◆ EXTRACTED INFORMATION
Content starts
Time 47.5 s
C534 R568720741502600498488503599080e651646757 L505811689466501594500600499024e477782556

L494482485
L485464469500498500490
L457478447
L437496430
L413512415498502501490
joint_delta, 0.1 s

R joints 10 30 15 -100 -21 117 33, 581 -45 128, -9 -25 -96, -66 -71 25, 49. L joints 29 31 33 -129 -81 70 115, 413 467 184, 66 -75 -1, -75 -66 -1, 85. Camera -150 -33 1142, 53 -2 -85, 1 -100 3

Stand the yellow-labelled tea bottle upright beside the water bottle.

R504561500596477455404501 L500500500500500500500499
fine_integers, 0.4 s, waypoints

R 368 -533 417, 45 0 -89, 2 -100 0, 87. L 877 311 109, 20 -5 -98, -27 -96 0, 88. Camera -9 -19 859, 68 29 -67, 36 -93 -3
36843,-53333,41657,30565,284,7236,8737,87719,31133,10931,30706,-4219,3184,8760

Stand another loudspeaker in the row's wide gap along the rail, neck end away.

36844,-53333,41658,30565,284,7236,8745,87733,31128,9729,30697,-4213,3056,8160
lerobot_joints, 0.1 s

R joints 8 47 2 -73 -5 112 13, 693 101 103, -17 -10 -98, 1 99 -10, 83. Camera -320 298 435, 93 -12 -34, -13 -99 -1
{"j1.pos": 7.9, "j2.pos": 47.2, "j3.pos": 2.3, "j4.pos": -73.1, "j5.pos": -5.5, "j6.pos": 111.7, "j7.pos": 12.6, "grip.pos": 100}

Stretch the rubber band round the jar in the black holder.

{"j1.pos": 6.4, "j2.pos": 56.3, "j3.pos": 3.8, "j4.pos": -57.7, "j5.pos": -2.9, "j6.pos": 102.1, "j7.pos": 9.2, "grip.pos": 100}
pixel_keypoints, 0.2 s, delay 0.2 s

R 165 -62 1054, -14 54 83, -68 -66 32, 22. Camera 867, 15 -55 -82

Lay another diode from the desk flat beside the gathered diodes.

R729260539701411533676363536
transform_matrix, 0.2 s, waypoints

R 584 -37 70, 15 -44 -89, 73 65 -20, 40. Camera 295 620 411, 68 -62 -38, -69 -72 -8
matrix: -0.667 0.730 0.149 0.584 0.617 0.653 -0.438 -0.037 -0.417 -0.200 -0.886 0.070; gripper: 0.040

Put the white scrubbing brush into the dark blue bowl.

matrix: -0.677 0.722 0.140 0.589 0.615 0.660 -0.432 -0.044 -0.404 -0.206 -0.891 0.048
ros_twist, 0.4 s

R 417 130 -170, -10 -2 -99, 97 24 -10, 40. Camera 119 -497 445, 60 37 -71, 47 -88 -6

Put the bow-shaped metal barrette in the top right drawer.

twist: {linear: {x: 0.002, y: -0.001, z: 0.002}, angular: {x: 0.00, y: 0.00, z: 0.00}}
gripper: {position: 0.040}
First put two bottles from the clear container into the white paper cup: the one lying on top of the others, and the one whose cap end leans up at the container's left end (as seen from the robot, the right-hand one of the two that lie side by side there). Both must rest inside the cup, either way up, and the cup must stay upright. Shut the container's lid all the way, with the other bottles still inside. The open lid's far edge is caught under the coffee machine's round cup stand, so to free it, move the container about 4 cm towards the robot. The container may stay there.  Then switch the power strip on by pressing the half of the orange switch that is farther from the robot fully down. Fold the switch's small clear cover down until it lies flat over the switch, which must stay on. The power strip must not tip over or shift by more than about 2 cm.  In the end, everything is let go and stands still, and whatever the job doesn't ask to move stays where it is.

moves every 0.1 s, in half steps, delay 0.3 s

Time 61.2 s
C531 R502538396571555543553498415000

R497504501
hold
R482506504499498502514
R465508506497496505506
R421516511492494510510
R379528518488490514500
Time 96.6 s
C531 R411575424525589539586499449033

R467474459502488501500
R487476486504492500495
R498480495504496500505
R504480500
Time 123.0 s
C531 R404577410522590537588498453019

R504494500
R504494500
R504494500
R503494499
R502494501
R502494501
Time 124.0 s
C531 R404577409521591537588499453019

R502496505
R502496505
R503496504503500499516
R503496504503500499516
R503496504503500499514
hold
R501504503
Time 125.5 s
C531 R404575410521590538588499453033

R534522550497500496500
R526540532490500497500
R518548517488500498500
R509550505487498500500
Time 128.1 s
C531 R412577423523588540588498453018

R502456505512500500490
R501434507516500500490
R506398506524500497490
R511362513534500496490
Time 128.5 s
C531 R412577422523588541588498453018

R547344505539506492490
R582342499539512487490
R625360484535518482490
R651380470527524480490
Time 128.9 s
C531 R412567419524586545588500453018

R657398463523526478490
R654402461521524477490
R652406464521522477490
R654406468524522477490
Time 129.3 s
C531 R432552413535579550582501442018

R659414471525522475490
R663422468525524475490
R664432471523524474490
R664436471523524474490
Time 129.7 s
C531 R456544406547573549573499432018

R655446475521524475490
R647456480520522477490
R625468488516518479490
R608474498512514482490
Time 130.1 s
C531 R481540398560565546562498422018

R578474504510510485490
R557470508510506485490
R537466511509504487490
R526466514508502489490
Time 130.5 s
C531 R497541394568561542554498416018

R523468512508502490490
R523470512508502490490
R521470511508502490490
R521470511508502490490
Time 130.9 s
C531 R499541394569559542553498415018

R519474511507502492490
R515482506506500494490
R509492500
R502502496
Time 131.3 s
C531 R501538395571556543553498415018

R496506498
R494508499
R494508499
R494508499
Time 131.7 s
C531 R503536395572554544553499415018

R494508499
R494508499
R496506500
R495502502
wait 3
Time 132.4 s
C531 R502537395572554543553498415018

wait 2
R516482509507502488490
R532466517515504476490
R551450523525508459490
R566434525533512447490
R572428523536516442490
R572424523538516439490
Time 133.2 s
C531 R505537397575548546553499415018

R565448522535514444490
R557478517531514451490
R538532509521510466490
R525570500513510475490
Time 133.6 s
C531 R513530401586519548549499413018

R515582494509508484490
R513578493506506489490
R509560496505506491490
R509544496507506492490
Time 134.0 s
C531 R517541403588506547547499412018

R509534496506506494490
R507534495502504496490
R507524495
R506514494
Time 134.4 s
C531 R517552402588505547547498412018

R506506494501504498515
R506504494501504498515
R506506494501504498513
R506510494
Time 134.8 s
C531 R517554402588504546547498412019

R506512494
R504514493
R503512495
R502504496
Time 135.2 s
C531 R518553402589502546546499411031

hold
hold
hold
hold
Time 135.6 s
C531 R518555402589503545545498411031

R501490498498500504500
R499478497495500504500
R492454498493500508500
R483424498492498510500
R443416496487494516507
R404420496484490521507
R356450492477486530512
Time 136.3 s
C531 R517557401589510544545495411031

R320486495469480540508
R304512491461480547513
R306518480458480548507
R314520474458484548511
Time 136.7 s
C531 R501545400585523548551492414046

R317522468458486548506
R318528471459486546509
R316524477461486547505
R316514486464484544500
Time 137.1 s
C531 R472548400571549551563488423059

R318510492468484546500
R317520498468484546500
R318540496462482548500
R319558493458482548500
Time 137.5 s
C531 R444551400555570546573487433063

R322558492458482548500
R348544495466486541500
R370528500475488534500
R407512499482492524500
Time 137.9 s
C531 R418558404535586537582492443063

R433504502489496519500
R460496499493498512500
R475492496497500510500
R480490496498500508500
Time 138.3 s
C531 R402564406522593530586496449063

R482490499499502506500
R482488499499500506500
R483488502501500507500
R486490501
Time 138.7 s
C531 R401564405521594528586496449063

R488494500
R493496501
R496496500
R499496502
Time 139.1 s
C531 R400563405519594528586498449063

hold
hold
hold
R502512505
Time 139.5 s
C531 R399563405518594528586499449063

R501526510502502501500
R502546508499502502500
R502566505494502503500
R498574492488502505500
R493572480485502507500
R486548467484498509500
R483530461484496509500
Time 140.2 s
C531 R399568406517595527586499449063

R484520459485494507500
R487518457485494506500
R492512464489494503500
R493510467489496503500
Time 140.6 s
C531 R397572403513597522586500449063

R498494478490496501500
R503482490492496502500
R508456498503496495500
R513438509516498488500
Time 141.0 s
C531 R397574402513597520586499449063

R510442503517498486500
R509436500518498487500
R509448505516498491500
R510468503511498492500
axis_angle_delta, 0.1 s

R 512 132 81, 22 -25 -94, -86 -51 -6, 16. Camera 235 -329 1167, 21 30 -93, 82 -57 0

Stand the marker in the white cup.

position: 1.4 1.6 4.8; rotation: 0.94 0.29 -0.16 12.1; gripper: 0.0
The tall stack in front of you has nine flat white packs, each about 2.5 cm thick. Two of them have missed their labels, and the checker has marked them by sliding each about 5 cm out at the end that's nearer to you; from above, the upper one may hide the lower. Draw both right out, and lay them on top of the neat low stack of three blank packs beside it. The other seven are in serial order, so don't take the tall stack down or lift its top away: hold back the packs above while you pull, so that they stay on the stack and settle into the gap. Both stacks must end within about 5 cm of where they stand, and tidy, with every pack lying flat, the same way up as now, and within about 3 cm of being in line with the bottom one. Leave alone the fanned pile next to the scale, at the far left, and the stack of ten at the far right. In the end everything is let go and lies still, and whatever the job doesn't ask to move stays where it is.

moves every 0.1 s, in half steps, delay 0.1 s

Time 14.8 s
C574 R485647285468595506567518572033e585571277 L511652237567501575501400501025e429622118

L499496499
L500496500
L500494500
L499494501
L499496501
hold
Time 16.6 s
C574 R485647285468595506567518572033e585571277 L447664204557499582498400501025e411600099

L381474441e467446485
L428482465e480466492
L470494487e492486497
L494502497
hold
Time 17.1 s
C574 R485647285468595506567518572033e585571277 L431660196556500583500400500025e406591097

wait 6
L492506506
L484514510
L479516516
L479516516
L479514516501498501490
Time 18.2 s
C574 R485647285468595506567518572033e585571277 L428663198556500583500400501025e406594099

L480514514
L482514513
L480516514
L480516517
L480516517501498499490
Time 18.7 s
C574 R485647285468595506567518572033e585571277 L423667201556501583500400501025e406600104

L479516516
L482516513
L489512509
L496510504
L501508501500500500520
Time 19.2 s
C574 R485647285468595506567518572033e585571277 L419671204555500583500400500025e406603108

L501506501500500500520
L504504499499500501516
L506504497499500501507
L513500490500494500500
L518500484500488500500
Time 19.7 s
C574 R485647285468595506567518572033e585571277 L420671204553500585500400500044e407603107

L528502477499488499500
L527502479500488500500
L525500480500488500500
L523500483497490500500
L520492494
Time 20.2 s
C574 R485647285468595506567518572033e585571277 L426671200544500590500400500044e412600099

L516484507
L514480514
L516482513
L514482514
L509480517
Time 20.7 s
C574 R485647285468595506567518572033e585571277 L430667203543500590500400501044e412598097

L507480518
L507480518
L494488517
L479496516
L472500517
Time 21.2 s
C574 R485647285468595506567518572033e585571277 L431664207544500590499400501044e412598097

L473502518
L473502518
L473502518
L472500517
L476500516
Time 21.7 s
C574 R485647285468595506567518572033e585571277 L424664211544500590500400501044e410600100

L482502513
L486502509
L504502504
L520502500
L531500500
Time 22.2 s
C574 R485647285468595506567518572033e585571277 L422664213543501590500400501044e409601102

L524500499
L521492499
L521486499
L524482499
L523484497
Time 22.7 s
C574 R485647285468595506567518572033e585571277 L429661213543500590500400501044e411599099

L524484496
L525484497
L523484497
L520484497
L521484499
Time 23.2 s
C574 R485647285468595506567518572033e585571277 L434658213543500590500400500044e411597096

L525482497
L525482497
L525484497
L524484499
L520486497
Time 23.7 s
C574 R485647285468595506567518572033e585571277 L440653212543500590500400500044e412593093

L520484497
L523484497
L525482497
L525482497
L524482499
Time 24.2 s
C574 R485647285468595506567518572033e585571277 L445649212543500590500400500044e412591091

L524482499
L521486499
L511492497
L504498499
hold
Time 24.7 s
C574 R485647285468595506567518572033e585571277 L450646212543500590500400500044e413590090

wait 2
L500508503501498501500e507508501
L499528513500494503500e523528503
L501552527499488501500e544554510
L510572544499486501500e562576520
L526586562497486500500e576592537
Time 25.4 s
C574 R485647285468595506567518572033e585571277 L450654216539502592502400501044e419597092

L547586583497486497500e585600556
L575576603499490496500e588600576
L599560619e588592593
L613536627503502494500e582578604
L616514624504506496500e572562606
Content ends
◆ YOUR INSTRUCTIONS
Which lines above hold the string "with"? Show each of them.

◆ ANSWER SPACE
First put two bottles from the clear container into the white paper cup: the one lying on top of the others, and the one whose cap end leans up at the container's left end (as seen from the robot, the right-hand one of the two that lie side by side there). Both must rest inside the cup, either way up, and the cup must stay upright. Shut the container's lid all the way, with the other bottles still inside. The open lid's far edge is caught under the coffee machine's round cup stand, so to free it, move the container about 4 cm towards the robot. The container may stay there.  Then switch the power strip on by pressing the half of the orange switch that is farther from the robot fully down. Fold the switch's small clear cover down until it lies flat over the switch, which must stay on. The power strip must not tip over or shift by more than about 2 cm.  In the end, everything is let go and stands still, and whatever the job doesn't ask to move stays where it is.
The tall stack in front of you has nine flat white packs, each about 2.5 cm thick. Two of them have missed their labels, and the checker has marked them by sliding each about 5 cm out at the end that's nearer to you; from above, the upper one may hide the lower. Draw both right out, and lay them on top of the neat low stack of three blank packs beside it. The other seven are in serial order, so don't take the tall stack down or lift its top away: hold back the packs above while you pull, so that they stay on the stack and settle into the gap. Both stacks must end within about 5 cm of where they stand, and tidy, with every pack lying flat, the same way up as now, and within about 3 cm of being in line with the bottom one. Leave alone the fanned pile next to the scale, at the far left, and the stack of ten at the far right. In the end everything is let go and lies still, and whatever the job doesn't ask to move stays where it is.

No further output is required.